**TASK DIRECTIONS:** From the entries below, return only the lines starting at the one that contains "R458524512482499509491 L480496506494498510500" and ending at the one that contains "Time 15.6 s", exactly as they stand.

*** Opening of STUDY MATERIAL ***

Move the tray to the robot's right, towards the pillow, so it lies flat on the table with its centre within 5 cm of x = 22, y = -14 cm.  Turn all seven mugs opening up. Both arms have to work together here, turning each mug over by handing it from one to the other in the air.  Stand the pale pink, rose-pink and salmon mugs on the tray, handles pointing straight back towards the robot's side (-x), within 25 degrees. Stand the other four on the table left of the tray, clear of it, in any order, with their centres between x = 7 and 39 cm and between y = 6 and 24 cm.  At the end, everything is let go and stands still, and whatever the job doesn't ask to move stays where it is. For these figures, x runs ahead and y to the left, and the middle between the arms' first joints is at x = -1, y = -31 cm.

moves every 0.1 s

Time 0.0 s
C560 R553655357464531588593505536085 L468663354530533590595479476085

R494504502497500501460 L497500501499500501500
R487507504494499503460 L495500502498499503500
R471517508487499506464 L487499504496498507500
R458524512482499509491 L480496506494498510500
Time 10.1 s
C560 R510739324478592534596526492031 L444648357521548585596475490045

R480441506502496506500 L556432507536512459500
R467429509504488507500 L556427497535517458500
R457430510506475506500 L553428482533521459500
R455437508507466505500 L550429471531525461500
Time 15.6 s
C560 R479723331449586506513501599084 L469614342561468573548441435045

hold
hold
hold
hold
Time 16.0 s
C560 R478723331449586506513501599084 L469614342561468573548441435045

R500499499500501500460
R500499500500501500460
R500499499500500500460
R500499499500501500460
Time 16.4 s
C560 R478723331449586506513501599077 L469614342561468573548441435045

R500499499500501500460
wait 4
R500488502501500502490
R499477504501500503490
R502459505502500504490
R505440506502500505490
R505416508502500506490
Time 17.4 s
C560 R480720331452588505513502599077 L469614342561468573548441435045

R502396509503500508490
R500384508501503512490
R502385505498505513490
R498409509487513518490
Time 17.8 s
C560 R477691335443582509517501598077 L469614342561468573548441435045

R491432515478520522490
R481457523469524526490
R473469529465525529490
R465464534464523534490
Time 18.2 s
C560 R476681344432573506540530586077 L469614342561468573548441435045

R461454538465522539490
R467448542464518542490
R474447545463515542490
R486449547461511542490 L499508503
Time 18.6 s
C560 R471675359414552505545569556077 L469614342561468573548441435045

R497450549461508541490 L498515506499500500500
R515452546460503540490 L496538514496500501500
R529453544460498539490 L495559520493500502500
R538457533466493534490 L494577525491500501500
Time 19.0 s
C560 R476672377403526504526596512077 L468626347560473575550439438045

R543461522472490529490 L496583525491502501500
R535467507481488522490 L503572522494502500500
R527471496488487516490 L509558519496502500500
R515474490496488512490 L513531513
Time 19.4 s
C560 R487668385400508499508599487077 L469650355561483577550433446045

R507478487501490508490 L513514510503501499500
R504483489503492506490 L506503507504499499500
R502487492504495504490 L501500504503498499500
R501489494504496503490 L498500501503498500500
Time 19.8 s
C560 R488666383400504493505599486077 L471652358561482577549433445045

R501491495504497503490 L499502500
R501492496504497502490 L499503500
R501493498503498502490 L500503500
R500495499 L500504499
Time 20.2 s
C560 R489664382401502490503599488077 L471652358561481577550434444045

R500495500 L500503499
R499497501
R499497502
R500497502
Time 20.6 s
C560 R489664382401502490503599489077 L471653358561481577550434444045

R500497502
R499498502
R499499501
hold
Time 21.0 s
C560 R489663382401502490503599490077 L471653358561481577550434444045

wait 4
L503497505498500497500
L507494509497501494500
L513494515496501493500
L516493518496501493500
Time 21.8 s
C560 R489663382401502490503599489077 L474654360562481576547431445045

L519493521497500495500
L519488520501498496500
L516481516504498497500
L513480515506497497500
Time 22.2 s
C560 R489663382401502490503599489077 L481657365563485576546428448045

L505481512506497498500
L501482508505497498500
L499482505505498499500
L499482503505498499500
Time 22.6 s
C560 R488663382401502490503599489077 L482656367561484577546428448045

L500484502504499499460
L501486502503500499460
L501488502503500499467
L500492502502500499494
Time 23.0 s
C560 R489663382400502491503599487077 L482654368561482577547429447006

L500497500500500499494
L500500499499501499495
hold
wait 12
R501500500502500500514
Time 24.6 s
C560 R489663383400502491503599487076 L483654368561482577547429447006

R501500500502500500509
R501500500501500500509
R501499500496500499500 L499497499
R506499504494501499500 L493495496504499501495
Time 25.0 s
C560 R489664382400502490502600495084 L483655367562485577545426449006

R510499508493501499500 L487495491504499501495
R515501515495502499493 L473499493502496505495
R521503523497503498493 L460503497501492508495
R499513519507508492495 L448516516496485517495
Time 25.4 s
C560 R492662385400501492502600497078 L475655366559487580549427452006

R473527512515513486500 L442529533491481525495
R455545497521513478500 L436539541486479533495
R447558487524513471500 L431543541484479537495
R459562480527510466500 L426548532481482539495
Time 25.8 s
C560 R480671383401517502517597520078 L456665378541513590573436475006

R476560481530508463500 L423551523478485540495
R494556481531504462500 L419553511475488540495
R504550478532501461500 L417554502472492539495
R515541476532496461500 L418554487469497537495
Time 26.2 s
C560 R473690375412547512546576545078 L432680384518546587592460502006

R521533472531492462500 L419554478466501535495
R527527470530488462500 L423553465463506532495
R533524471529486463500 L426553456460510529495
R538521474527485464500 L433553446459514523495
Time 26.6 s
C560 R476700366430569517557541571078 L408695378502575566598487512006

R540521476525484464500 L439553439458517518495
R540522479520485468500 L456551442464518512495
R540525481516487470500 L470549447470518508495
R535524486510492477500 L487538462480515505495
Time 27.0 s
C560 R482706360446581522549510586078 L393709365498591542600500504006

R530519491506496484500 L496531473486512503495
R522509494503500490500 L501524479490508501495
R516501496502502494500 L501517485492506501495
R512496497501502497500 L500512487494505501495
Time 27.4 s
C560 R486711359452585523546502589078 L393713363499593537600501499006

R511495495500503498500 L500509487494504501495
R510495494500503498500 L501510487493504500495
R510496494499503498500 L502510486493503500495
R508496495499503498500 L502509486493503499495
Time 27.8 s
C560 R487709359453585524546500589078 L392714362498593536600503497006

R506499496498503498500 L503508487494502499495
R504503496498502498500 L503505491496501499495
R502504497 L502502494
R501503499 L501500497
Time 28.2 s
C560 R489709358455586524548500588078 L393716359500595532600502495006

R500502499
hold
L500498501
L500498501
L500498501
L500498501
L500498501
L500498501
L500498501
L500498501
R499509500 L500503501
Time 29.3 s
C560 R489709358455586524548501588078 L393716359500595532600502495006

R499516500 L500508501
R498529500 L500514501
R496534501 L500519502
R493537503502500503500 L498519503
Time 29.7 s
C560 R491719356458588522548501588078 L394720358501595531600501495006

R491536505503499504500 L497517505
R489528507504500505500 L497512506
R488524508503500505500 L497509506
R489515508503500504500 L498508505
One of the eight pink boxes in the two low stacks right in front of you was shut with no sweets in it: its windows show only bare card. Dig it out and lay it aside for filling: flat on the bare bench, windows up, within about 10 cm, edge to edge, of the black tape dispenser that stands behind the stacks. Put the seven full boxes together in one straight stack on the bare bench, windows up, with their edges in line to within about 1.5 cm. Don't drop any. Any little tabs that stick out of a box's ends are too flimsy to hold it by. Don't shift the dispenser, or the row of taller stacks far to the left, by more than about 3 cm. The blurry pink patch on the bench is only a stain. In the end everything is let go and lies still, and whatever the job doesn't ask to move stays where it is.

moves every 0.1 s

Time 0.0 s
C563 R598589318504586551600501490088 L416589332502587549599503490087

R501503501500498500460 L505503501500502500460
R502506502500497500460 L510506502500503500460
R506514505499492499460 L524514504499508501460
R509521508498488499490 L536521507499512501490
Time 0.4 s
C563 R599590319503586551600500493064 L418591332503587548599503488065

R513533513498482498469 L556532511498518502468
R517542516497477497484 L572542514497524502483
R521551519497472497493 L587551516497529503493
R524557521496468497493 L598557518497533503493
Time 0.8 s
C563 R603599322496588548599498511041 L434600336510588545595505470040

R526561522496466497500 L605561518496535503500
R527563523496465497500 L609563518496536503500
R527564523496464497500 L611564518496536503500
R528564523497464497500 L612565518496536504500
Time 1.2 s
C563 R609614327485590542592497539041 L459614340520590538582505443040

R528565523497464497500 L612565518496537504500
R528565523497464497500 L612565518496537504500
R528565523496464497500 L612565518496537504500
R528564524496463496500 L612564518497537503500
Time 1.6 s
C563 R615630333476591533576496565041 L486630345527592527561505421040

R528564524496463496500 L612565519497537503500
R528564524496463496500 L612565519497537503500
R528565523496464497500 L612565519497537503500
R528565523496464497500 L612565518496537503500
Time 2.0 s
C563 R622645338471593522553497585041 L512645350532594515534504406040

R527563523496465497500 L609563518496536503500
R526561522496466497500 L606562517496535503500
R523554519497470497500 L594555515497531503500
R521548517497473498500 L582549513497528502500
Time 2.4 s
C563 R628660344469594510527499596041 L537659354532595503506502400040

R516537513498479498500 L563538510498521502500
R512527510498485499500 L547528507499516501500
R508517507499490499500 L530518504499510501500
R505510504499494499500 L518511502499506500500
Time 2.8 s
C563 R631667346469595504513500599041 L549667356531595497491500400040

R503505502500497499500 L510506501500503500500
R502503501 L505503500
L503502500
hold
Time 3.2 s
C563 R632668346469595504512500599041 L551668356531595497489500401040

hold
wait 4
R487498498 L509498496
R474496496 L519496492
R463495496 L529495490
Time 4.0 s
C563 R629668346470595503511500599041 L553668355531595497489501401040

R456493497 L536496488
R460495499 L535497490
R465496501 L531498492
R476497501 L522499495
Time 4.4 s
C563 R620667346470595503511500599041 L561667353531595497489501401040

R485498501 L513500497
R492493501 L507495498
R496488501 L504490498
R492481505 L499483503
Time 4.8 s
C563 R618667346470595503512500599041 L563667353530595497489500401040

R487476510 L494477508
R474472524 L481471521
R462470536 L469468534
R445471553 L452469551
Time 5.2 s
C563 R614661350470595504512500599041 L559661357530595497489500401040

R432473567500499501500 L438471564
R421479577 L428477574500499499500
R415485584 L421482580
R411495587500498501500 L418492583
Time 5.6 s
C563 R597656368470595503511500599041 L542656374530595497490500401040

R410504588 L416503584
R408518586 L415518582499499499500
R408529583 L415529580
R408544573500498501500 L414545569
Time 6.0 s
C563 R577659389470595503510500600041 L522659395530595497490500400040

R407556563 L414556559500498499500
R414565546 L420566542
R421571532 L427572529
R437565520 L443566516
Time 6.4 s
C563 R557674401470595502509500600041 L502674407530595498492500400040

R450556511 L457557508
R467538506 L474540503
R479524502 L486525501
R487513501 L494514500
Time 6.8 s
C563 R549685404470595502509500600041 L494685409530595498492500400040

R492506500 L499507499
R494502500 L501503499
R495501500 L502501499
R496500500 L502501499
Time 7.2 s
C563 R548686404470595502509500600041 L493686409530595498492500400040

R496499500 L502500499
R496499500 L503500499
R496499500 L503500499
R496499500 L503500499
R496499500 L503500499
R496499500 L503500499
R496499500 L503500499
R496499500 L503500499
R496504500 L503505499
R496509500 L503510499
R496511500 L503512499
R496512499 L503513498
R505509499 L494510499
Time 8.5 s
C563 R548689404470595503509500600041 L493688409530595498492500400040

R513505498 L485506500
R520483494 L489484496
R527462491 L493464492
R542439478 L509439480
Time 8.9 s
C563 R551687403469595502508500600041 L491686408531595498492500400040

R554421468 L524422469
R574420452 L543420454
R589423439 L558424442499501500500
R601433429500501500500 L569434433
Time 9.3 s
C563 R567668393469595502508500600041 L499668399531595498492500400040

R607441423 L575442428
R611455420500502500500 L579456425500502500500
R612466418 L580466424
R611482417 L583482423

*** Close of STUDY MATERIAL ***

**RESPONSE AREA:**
R458524512482499509491 L480496506494498510500
Time 10.1 s
C560 R510739324478592534596526492031 L444648357521548585596475490045

R480441506502496506500 L556432507536512459500
R467429509504488507500 L556427497535517458500
R457430510506475506500 L553428482533521459500
R455437508507466505500 L550429471531525461500
Time 15.6 s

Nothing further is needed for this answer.